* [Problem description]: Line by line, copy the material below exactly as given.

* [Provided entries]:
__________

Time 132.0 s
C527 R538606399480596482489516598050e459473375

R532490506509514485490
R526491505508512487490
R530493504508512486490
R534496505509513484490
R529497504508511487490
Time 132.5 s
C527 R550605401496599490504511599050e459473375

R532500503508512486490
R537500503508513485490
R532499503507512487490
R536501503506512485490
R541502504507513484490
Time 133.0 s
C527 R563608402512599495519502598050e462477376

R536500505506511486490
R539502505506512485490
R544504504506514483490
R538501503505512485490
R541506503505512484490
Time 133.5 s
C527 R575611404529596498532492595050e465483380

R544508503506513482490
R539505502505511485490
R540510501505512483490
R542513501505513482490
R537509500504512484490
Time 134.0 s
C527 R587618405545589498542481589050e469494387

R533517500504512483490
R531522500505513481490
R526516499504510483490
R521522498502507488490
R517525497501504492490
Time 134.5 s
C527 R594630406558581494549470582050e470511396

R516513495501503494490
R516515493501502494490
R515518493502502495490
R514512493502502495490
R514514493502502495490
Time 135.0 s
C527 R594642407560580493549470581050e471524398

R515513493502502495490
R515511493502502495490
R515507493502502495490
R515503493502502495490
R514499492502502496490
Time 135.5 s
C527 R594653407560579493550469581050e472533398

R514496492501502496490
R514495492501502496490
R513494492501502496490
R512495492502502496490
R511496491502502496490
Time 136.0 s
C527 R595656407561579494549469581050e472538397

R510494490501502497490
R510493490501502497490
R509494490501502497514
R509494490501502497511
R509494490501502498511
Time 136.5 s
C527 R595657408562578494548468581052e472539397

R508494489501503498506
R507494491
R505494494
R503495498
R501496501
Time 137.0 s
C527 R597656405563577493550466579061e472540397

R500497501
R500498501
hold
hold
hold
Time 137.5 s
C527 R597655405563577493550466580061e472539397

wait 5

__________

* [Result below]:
Time 132.0 s
C527 R538606399480596482489516598050e459473375

R532490506509514485490
R526491505508512487490
R530493504508512486490
R534496505509513484490
R529497504508511487490
Time 132.5 s
C527 R550605401496599490504511599050e459473375

R532500503508512486490
R537500503508513485490
R532499503507512487490
R536501503506512485490
R541502504507513484490
Time 133.0 s
C527 R563608402512599495519502598050e462477376

R536500505506511486490
R539502505506512485490
R544504504506514483490
R538501503505512485490
R541506503505512484490
Time 133.5 s
C527 R575611404529596498532492595050e465483380

R544508503506513482490
R539505502505511485490
R540510501505512483490
R542513501505513482490
R537509500504512484490
Time 134.0 s
C527 R587618405545589498542481589050e469494387

R533517500504512483490
R531522500505513481490
R526516499504510483490
R521522498502507488490
R517525497501504492490
Time 134.5 s
C527 R594630406558581494549470582050e470511396

R516513495501503494490
R516515493501502494490
R515518493502502495490
R514512493502502495490
R514514493502502495490
Time 135.0 s
C527 R594642407560580493549470581050e471524398

R515513493502502495490
R515511493502502495490
R515507493502502495490
R515503493502502495490
R514499492502502496490
Time 135.5 s
C527 R594653407560579493550469581050e472533398

R514496492501502496490
R514495492501502496490
R513494492501502496490
R512495492502502496490
R511496491502502496490
Time 136.0 s
C527 R595656407561579494549469581050e472538397

R510494490501502497490
R510493490501502497490
R509494490501502497514
R509494490501502497511
R509494490501502498511
Time 136.5 s
C527 R595657408562578494548468581052e472539397

R508494489501503498506
R507494491
R505494494
R503495498
R501496501
Time 137.0 s
C527 R597656405563577493550466579061e472540397

R500497501
R500498501
hold
hold
hold
Time 137.5 s
C527 R597655405563577493550466580061e472539397

wait 5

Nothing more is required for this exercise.